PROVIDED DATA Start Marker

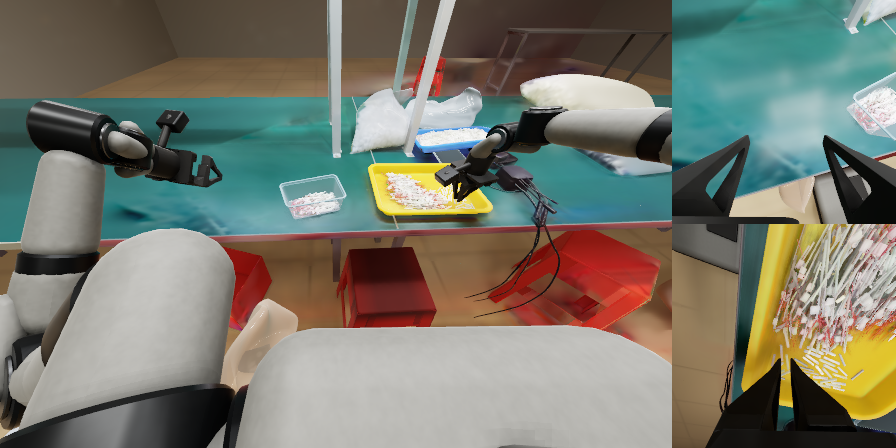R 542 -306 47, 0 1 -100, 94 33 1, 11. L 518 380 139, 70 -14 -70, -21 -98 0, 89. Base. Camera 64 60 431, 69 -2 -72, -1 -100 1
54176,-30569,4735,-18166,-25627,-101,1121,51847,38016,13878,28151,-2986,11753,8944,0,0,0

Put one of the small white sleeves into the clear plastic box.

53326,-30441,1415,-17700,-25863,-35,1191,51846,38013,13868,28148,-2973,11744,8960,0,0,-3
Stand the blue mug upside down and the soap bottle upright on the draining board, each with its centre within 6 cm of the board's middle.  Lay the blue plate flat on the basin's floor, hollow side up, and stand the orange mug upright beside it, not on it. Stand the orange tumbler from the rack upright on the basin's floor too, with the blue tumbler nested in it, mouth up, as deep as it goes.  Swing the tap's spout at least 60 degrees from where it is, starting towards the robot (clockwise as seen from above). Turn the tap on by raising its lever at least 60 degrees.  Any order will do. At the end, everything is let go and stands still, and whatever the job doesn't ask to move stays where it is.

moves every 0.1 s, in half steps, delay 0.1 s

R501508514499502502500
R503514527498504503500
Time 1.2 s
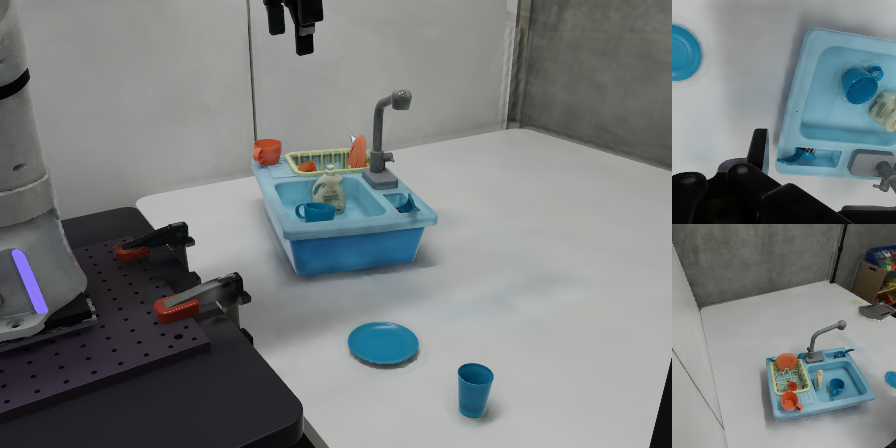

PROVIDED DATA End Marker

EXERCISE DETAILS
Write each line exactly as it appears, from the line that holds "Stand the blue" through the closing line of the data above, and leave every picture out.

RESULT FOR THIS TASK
Stand the blue mug upside down and the soap bottle upright on the draining board, each with its centre within 6 cm of the board's middle.  Lay the blue plate flat on the basin's floor, hollow side up, and stand the orange mug upright beside it, not on it. Stand the orange tumbler from the rack upright on the basin's floor too, with the blue tumbler nested in it, mouth up, as deep as it goes.  Swing the tap's spout at least 60 degrees from where it is, starting towards the robot (clockwise as seen from above). Turn the tap on by raising its lever at least 60 degrees.  Any order will do. At the end, everything is let go and stands still, and whatever the job doesn't ask to move stays where it is.

moves every 0.1 s, in half steps, delay 0.1 s

R501508514499502502500
R503514527498504503500
Time 1.2 s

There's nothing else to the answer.